Produção em alta, mas demanda fraca limita preços ao produtor
O último relatório de mercado leiteiro elaborado pela equipe da JPA revela que o preço do leite pago ao produtor em Minas Gerais caiu 2,1% entre março e abril, fechando o mês em R$ 2,93 por litro, mesmo com a redução nos custos de produção.
“Apesar da expectativa de menor oferta de leite na seca, a demanda interna e industrial ainda está fraca. Isso limita os repasses e explica a resistência dos preços em subir, mesmo com custo reduzido”, explica o analista.
De acordo com o relatório, os preços médios spot do leite caíram 6,04% em Minas Gerais e 4,72% em São Paulo no mesmo período. Ainda assim, os produtores mineiros acumulam uma valorização de 12,41% na comparação com abril de 2024.
Cenário externo pode mudar a rota dos preços
Apesar da atual calmaria, as projeções da equipe da JPA indicam que o mercado deve permanecer em alerta, especialmente diante do avanço das exportações brasileiras de milho. Caso a demanda internacional aumente, a oferta doméstica pode ser comprimida, elevando novamente os preços.
“A oferta está folgada, mas se os embarques brasileiros começarem a crescer rapidamente, o que pode acontecer se compradores externos buscarem milho aqui, a demanda internacional pode apertar o mercado interno e empurrar os preços para cima de novo”, afirma Marcelo.
Outro fator relevante é uma nova resolução tarifária nos Estados Unidos, prevista para outubro deste ano. A norma estabelece uma sobretaxa para navios fabricados na China que atracarem em portos norte-americanos. Essa medida pode encarecer significativamente o frete de produtos como o milho, que têm baixo valor agregado por tonelada.
“A partir de outubro, qualquer navio chinês ou construído na China que atracar em portos americanos será taxado por tonelada. Como milho é uma commodity barata, essa taxa encarece muito o produto. Isso pode fazer com que países que hoje compram dos EUA passem a buscar milho no Brasil ou na Argentina.
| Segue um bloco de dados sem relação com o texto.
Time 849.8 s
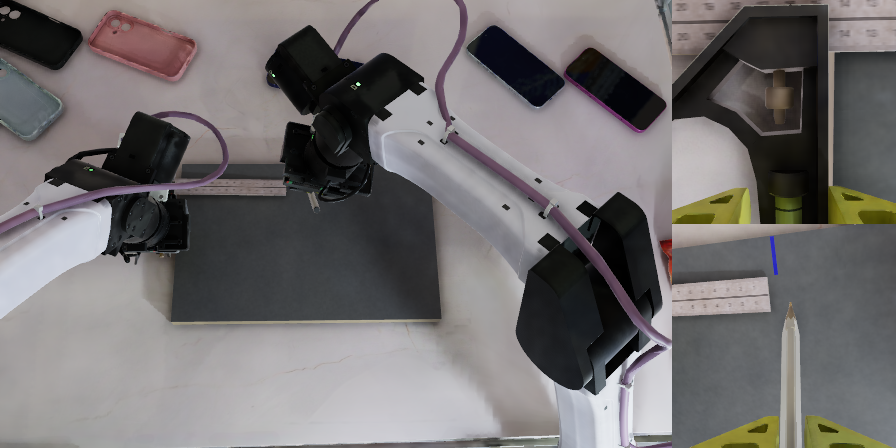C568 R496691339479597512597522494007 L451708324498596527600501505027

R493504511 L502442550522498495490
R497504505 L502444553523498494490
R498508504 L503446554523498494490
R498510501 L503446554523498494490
Se isso acontecer, nós passamos a atrair forte demanda de fora”, projeta o especialista.
Estoque estratégico é recomendação para o produtor
Diante da instabilidade possível no mercado global e dos sinais de recuperação da demanda externa, a recomendação é clara: o produtor precisa agir com cautela nas compras e pensar estrategicamente.
“Para o produtor de leite, o momento é ideal para controlar estoques e pensar em compras inteligentes de insumos. No caso do farelo de soja, é interessante montar um estoque mínimo para se proteger de oscilações de curto prazo. Já com o milho, o ideal é comprar de acordo com a necessidade, sem estocar muito. O mercado está muito sensível às exportações e às decisões geopolíticas”, orienta Marcelo.
Dados do IBGE indicam que a captação média diária de leite no Brasil cresceu 4,3% no primeiro trimestre de 2025 em relação ao mesmo período de 2024. Apesar do aumento na oferta, os preços seguem travados pela demanda reprimida e pelos altos estoques da indústria.
A atual fase de queda nos preços do milho representa um alívio pontual para a cadeia leiteira, mas os próximos meses exigirão atenção redobrada. Variáveis internacionais — como tarifas, custos logísticos e mudanças no comportamento dos grandes compradores — serão determinantes para o comportamento do mercado interno. A palavra de ordem, neste momento, é vigilância. O produtor que estiver atento aos sinais do mercado pode tomar decisões mais seguras e manter a competitividade mesmo diante de possíveis mudanças no segundo semestre.